Il existe d’autres élevages qui se trouvent dans un moment difficile mais qui n’en sont pas moins singuliers et qui peuvent constituer pour cela un encaste à part entière : celui d’Antonio Pérez de San Fernando ou celui de Conde de la Maza, ainsi que les élevages portugais d’origine Pinto Barreiros (Gamero Cívico/Conde de la Corte) comme sont ceux d’Oliveira Irmaos et de Cunhal Patricio, ou proches de celui-ci, comme c’est le cas d’Infante da Cámara. L’élevage français d’Hubert Yonnet constitue aujourd’hui une nouvelle branche de cet encaste Pinto Barreiros.

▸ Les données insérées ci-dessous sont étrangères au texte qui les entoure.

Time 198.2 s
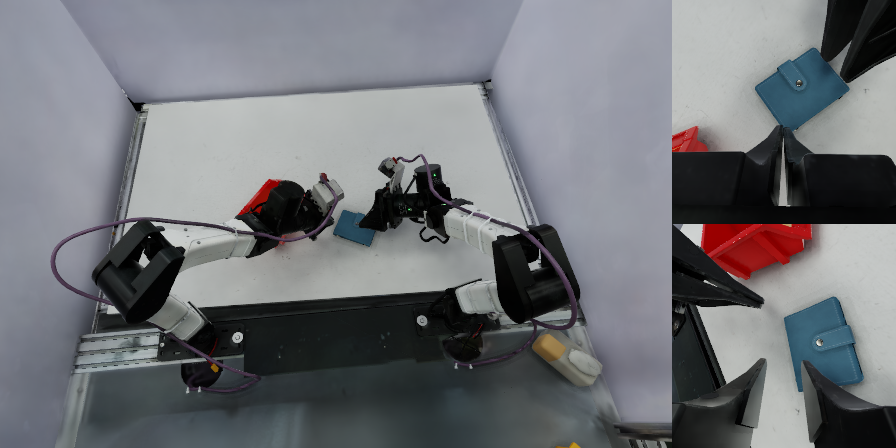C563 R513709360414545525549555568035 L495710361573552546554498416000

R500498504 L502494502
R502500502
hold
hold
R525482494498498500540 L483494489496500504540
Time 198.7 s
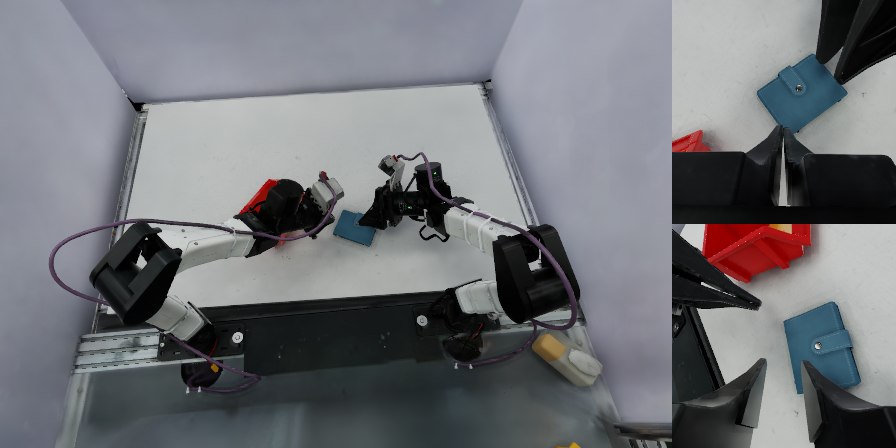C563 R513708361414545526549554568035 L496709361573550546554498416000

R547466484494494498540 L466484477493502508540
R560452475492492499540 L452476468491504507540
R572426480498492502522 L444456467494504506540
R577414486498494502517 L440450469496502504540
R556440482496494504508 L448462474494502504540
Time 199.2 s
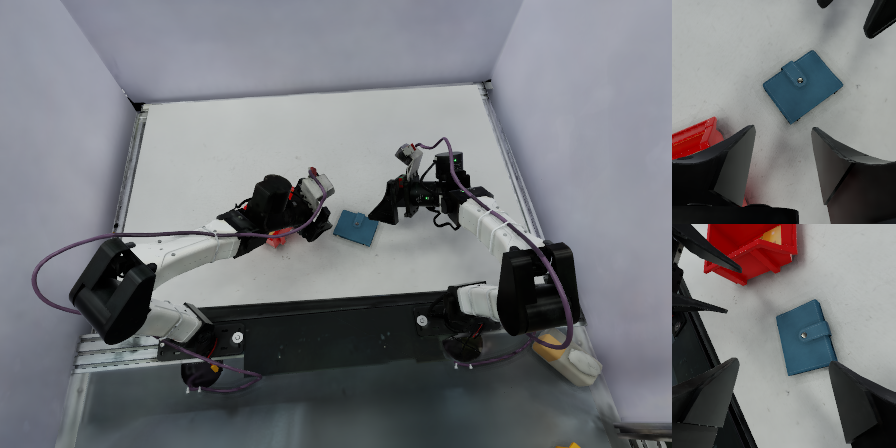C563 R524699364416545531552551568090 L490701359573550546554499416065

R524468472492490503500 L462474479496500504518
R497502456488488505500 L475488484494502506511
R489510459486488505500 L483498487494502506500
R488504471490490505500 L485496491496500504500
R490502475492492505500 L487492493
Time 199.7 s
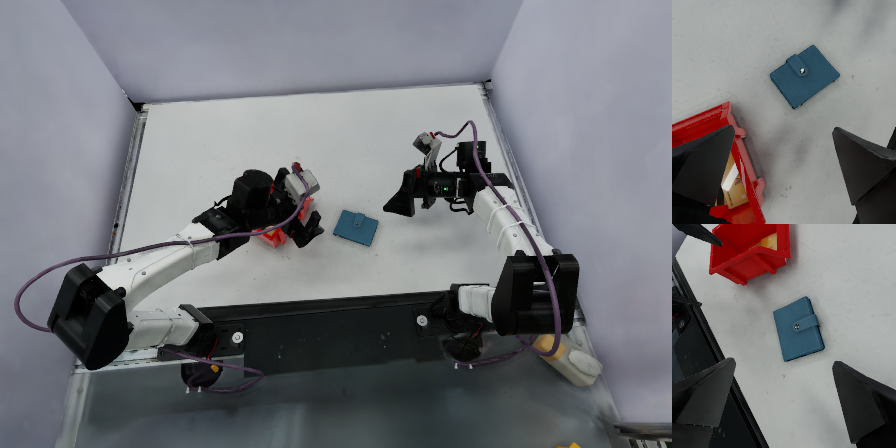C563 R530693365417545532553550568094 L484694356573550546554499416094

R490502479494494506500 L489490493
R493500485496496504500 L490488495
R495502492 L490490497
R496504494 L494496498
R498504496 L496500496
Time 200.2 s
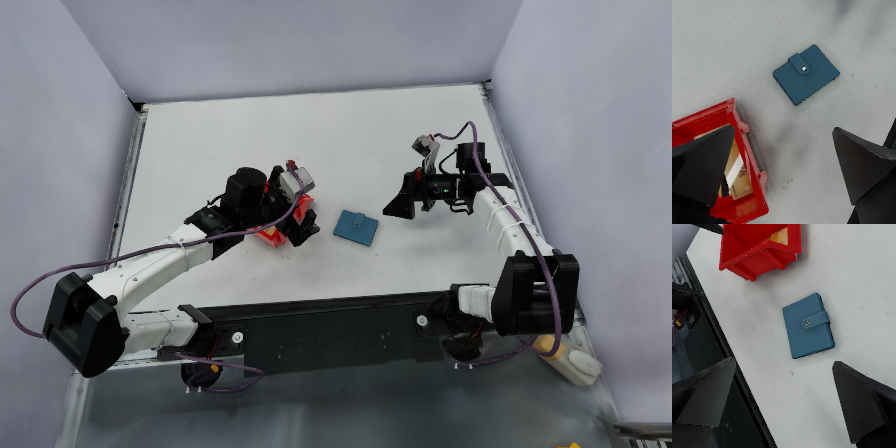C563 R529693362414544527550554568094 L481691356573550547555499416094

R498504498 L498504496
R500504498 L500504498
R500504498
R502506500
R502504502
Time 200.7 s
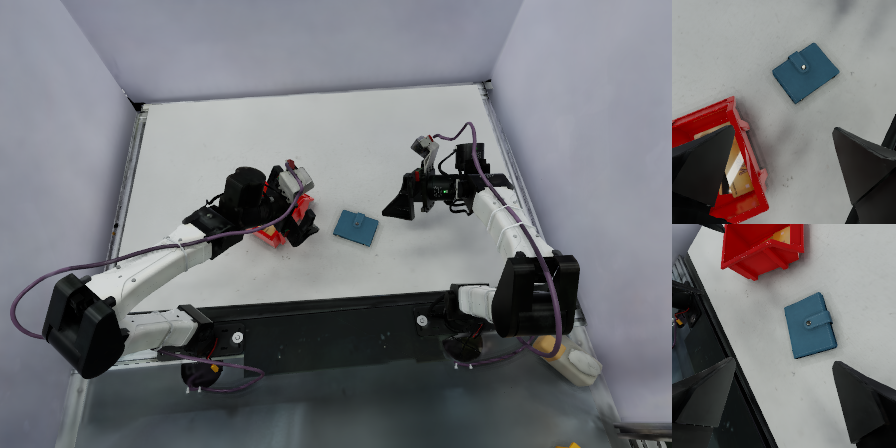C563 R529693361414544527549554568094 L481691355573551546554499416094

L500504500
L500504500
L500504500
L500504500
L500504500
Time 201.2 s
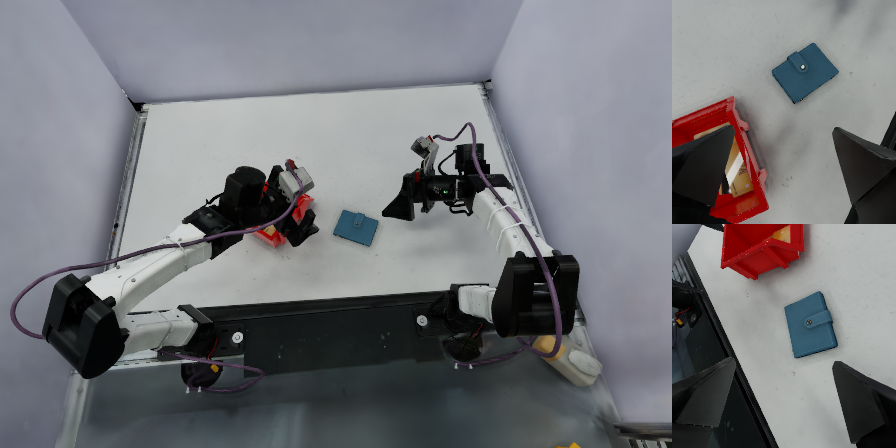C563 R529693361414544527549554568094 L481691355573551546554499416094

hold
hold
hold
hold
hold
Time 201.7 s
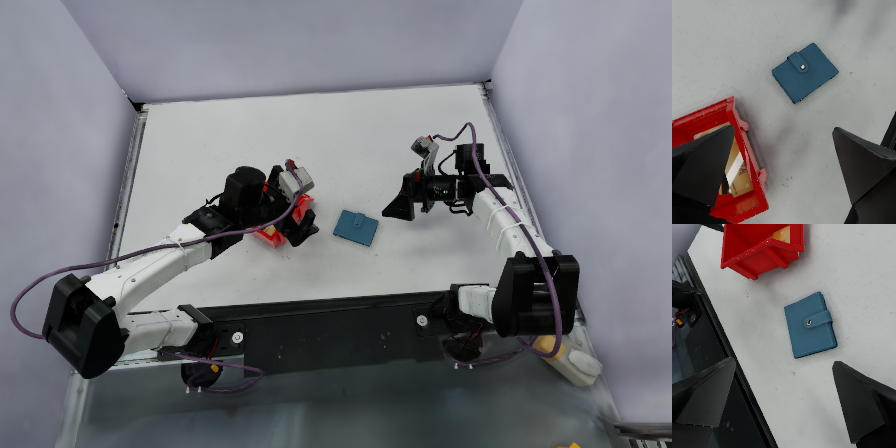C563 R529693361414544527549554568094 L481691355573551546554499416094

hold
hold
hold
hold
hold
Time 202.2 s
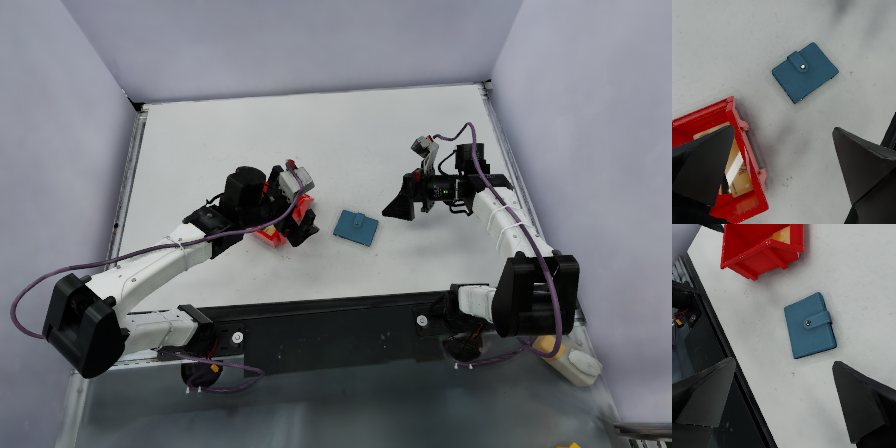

Bien que 90 % environ des élevages actuels soient d’origine Vistahermosa au travers surtout des deux branches principales de Parladé et Santa Coloma, ce n’est pas pour autant que l’on puisse parler de monoencaste (souche unique), un terme mis à la mode depuis quelques temps. Nous avons vu en effet que même dans ces deux branches-là, il existe une diversité de sous-branches possédant chacune un type zootechnique bien défini. Bien sûr, les toreros devenus célèbres ont aidé au développement de certaines lignées dont ils sont particulièrement friands, celle de Parladé en particulier, ce qui, uni au problème de l’excès de poids (diminuant les différences entre types) et à la croissante sélection cherchant des animaux plus harmonieux, mieux présentés, peut nous donner l’impression d’une apparente uniformité du toro de lidia contemporain. Cependant, on trouve encore plus d’une vingtaine d’encastes différents dans le cheptel brave actuel avec des particularités bien marquées, des miuras et pabloromeros aux toros vazqueños, en passant par les différentes branches de Murube, Parladé, Santa Coloma ou Saltillo, sans compter celles de Núñez, Torrestrella…


[1] Voir Terres Taurines opus 10, novembre 2006, p.37 (rôle de Ramón Romero Balmaseda d’après une étude d’Antonio López Martínez).

[2] Voir Terres Taurines opus 10, novembre 2006, pp.75 et 173.

[3] Pour tout le vocabulaire concernant le toro, se reporter au paragraphe intitulé Différentes classes de taureaux braves ou au glossaire.

[4] Photo : Roger Martin.

[5] Cf. l’entrée « Palha », de Christophe Chay,  in La tauromachie. Histoire et dictionnaire, Paris, Robert Laffont, 2003.